It has been shown that the proposed measure of optical variability can be directly obtained with very similar results from the spectral components of surface reflectance of the scene, which are independent of the illuminant. That is, since the hyperspectral image is a calibrated and normalized representation of surface reflectance rather than measured luminance, the obtained results point to a direct relation between saliency and the optical properties of the objects in the scene. This yields a simple explanation to the robustness of visual saliency—when measured by optical variability—against important changes in illumination. It can be also seen as a major reason for an invariant management of optical variability: It provides a suitable reference directly related to object external properties and structure that is stable against variations of illumination conditions. 
B. Tatler, Hayhoe, Land, & Ballard (2011) have recently revised a number of important concerns on the actual value of existing computational models for the explanation of eye-movements in daily visual tasks. One of the main underlying ideas is that saliency models show a rather low performance and that such performance may be explained because important objects have in average higher saliency. Thereby, if relevance is the driving factor then fixated locations will be on average more salient than nonfixated locations. Therefore, they hold that probably reward explains better where we look. 
However, the results achieved with an open access dataset of fixations on images with faces point to an interpretation of face attractiveness mostly supported by the structural and chromatic singularity of faces in a natural environment with low need of attractiveness for humans or any other kind of relevance, in agreement with previous psychophysical results that reported that the ability to rapidly saccade to faces in natural scenes depends, at least in part, on low-level information (Honey, Kirchner, & VanRullen, 2008). It is worth noting that such previous results do not take into account chromatic features but only content of spatial frequencies in an achromatic representation. 

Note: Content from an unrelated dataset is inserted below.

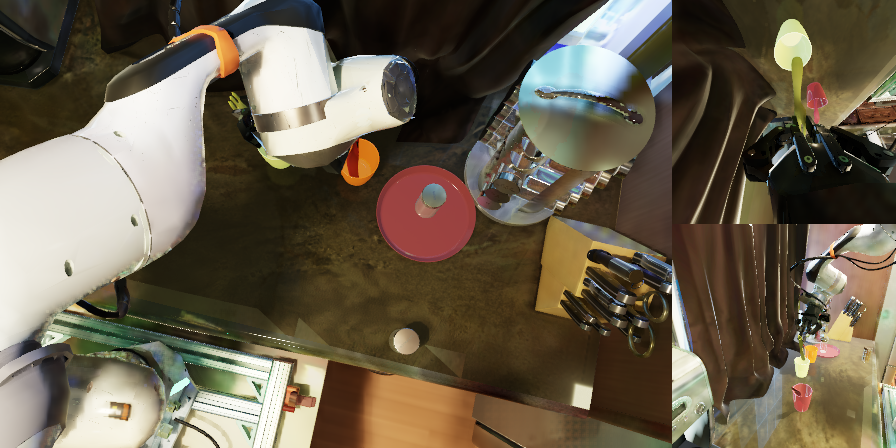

Thereby, the advantage previously reported by Cerf et al. (2009) of introducing semantic maps has been remarkably reduced by a 30% with an improved measure of saliency, purely data-driven and physically based. This fact leaves less room for face relevance in driving early fixations. It may be expected that further improvements in the measure of saliency (i.e., in the estimation of the optical variability within the visual window) will reduce even more the relative gain of using semantic maps, to turn it in an even weaker influence or to remove it completely. 
Of course, we do not question the existence of strong spatial biases like the center bias or an orientation (horizontal) bias. Indeed, we have used a well-established evaluation method that discounts the effect they may have. This seems reasonable since spatial biases are supposed to be independent of the image content. In this situation, we show that a simple model of saliency is able to perform well over the model of Itti et al. Important works that question the actual influence of saliency on visual behavior like Rothkopf, Ballard, & Hayhoe (2007) use the version described in Itti & Koch (2000) with an even poorer performance than the original version in the prediction of human fixations. Compared to that measure of visual saliency our model doubles the gain versus random selection of fixations. Other models also have achieved remarkable improvements on that estimation. Different measures of saliency exhibit differences in behavior and resort to different assumptions on visual processing. An example of the importance of what is the measure of saliency chosen can be found in Verma & McOwan (2010). They show how a number of results claiming for top-down influences in change detection were saliency biased by using the model of Itti et al. (1998) instead of coarse approaches to saliency using measures of low-level richness with a poor validation. 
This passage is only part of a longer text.